18 thoughts on “Marshall Goldsmith on 20 Bad Habits

  1. KenFBrown

    14. Playing favorites: Failing to see that we are treating someone unfairly. This is the one I hate the most. I’ve seen the most destructive situations come from this. It is always a powder keg just waiting to go off.

    1. British Citizen

      Yeah, and many don’t have a clue what is happening behind their backs. Leaders who over look it, deserve to fail.

  2. Danny Burkholder

    Good man, Marshall Goldsmith. I think I’ll go buy one of his books and see for myself what all the fuss is about. Thanks Gen. Satterfield for letting us know about this guy.

  3. Watson Bell

    Just another super duper list. Folks, pay close attention, re-read this list a few times, and commit them to heart. You will be a better leader for it.

    1. Anya B.

      Some great ideas on this website. The more I read it, the more I learn how to be a good leader and how not to be a poor leader.

  4. corralesdon

    Great practical list. Like others, I’m saving this one. 😊😊😊😊

  5. Max Foster

    A lot of folks here seem to like this list of bad habits to avoid. There are many, of course, and Gen. Satterfield has made his own list. This list is darn well succinct enough for just about any body to understand. But here is the clincher. If you’ve never experience these ‘bad habits’ in a leader and suffered the consequences, then you really don’t understand the impact. This alone should motivate you to do better. Now, if you are a long time reader of this blog by Gen. Satterfield, then you know this is one of his themes. Bad leaders are good in that we learn how not to be a bad leader.

    1. Rev. Michael Cain

      Excellent points, Max and thanks. I agree with your premise that we can learn from bad leaders but maybe it doesn’t take a bad leader for us to be motivated to do good.

      1. Colleen Ramirez

        Humans are just prone to learn the hard way. I think another theme of Gen. Satterfield’s leadership blog is that we don’t always have to learn the hard way but we can study leadership failures and common obstacles and learn how to get around them (learning by watching others struggle and fail).

    2. Otto Z. Zuckermann

      Good comments here. Another reason we are all fans of Gen. S. and his blog.

  6. Valkerie

    Excellent list of ways to avoid being a “jerk.” Wouldn’t you know! Ha Ha Ha. Boy, have I known some jerks who could have learned from Marshall Goldsmith.

  7. Doug Smith

    Nice list. I printed them out, cut them, and then posted them on my refrig. Hey, thanks Gen. Satterfield for making me aware of Marshall Goldsmith, I’d never heard of him before (why, I don’t know). Well done!

    1. Tom Bushmaster

      I never heard of him either and that is exactly why I keep coming back to Gen. Satterfield’s leadership blog. It keeps me in the know. I also learn a tiny bit of leadership info daily, get a few hints on how to improve myself, and also some philosophy on how to be a better person.

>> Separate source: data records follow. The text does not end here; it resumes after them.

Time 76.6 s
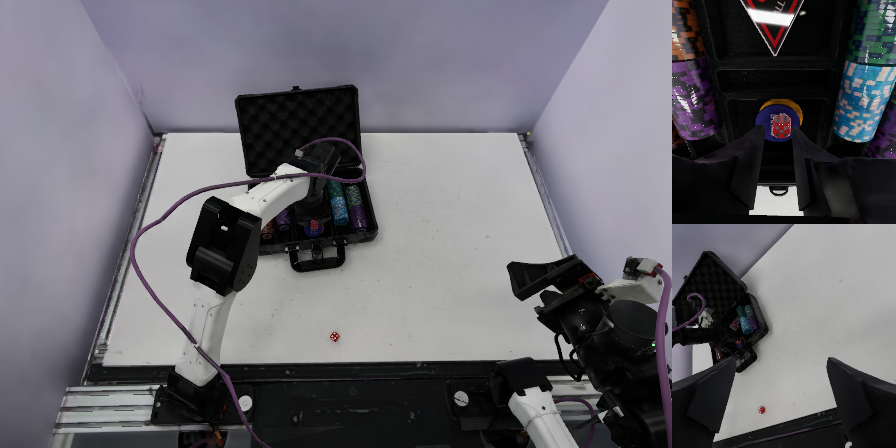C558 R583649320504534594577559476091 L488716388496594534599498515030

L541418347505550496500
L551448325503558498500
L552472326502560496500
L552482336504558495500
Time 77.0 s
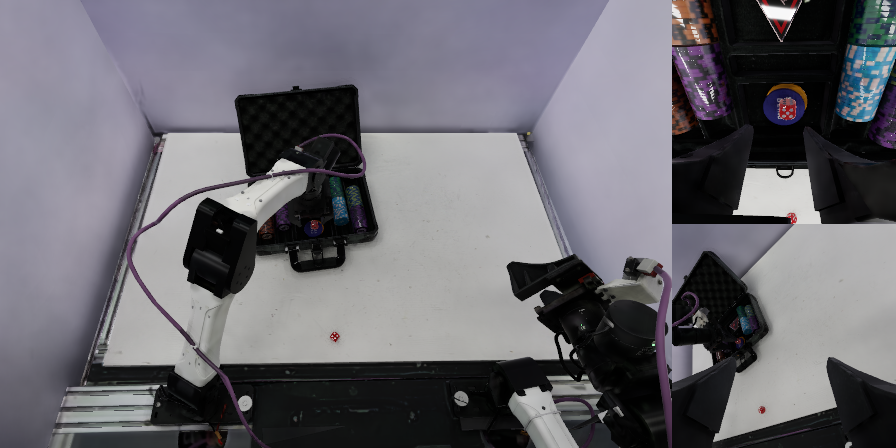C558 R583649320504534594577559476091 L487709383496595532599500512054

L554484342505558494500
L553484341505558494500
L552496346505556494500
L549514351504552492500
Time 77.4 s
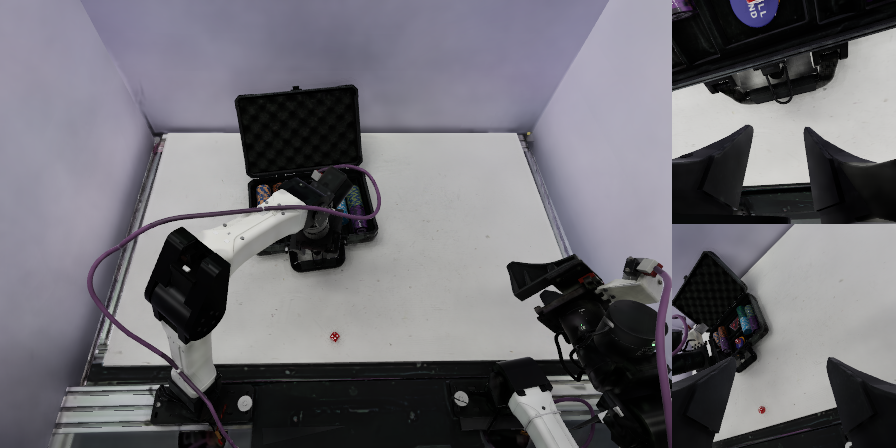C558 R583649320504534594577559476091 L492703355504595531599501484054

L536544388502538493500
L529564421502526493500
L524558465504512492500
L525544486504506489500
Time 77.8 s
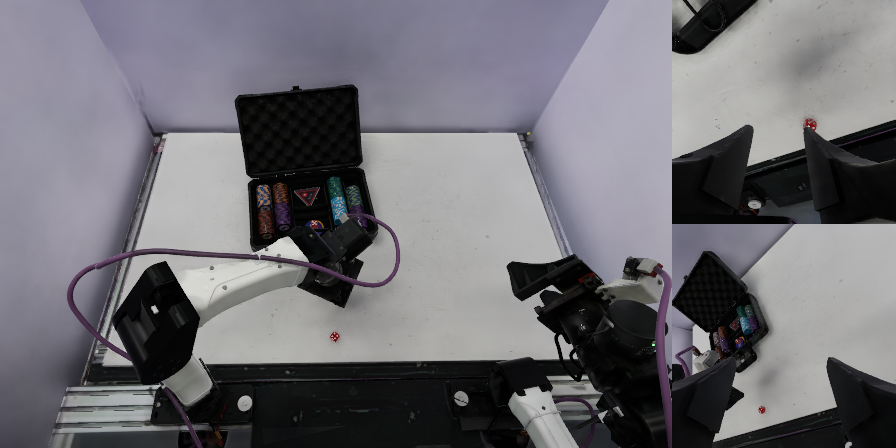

Now that’s worth taking a couple of minutes each morning for me to read this site.

      1. Greg Heyman

        Most of us keep coming back for the same reason. I’ve been reading this leadership blog regularly now for over three years and find every day a refreshing new idea to think about.

    2. Lady Hawk

      Same here, I had never heard of him, as well. Now I know. Good for us all that Gen. Satterfield makes us aware of some of the better thinkers of today and yesteryear. 👍

  8. Frank Graham

    Mr. Goldsmith is spot on with this practical advice. I also highly recommend his books, all of them. Thanks.